Across our published papers using SAM (e.g., Rogers & Biesanz, 2019; Wallace & Biesanz, 2021) we have documented substantial individual differences in the positivity of impressions for both perceivers and targets. For perceivers, this individual difference can be interpreted as a relatively pure perceptual bias — some people simply view others more or less positively. In contrast, individual differences in positivity associated with targets represents a measure of their likeability. Likeability as measured by SAM represents an implicit measure of the consensus in how positively a person is perceived by others. Wallace & Biesanz (2021) demonstrated strong correlations in likeability across domains and contexts. People who are likeable in person are also those who are likeable through their written work as well. Our current work, unpublished at the moment, uses a large random sample of \(N=600\) essays from the NCDS birth cohort study in the UK and demonstrates that likeability is stable across the lifespan (age 11 to age 50) and that likeability at age 11 is strongly associated with education and social class at age 42, even when controlling for family social class and education. Our current research efforts are focused on (1) understanding why people differ in likeability and (2) the long-term consequences of likeability.

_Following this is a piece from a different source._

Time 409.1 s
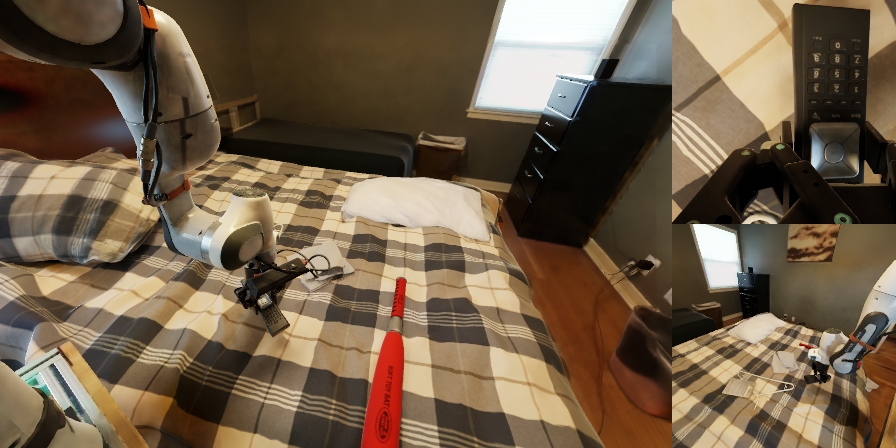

My current quantitative research is quite diverse with the unifying theme of focusing on topics that require additional attention — in other words, building better quantitative tools for common problems faced by applied researchers. Recent examples include (1) novel approaches to examining mediational models (Biesanz et al., 2010; Falk & Biesanz, 2015, 2016), (2) sample size planning based on effect size estimates (in progress), and (3) generating confidence intervals for standardized effect size estimates based on both fixed and random predictors (in progress). Currently I am in the process of developing and expanding a package for R fabs that will serve as a repository of my quantitative work and code for these various endeavours. fabs is currently available on github and will soon be submitted as a package on CRAN.